Title: Apparatus for Producing Flake Ice and Method for Cleaning, Descaling and/or Disinfecting an Apparatus for Producing Flake Ice

Description:
FIELD OF THE INVENTION  
     The invention is based on an apparatus for producing flake ice, and a process for cleaning an apparatus for producing flake ice. 
     BACKGROUND OF THE INVENTION 
     Apparatuses for producing flake ice function to produce ice in the form of thin flakes from liquids, in particular, water. The ice is identified as flake ice due to the shape of the ice pieces. The flake ice is utilized, for example, in the food industry to produce food and to keep food fresh during transport and storage. As a result, for example, meat, fish, or seafood can be stored and transported such that their quality does not suffer. In addition, flake ice is used in the production of sausage. Other liquids besides water can be processed into flake ice, such as, for example, juices, sauces, egg, milk, and milk products. In addition to these, flake ice produced from a variety of liquids is used in medicine, pharmacy, and engineering. 

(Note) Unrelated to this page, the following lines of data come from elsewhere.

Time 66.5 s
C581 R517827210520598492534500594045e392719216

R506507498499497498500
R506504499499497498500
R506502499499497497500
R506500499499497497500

     Especially stringent hygienic requirements must be met by the apparatuses in all areas of application when producing flake ice. To this end, any soiling, contamination, lime scale, and pathogenic organisms, in particular, bacteria, viruses, molds, and protozoa, must be removed from all surfaces coming in contact with the flake ice. The apparatus must be thoroughly cleaned at regular intervals, and descaled and disinfected as necessary. It is particularly important in this regard to clean the pan in which a pool of liquid is found when the apparatus is operating, and in some cases also during idle times between startups. Germs can propagate unhindered in this pool of liquid. Regularly emptying the pan is not a sufficient action for reliably removing pathogens and molds from the surfaces. 
     DE 410 8911 A1 discloses a flake ice machine comprising a pan and an evaporator roller that is rotatably disposed on the pan, the machine being equipped with a switchable cleaning device for rinsing the pan and the evaporator roller. To this end, the cleaning device includes multiple spray nozzles to spray the evaporator roller and the pan with a cleaning agent. This approach has been found disadvantageous in that the pan must be equipped with special spray nozzles at the time the flake ice machine is manufactured, with the result that it is not possible to retrofit existing machines. In addition, spray nozzles must be disposed in terms of their number and the orientation of the spray cone so as to ensure that a reliable cleaning is effected of the pan, evaporator roller, and other parts contacting the freezing liquid. This results in a high cost to produce the flake ice machine. 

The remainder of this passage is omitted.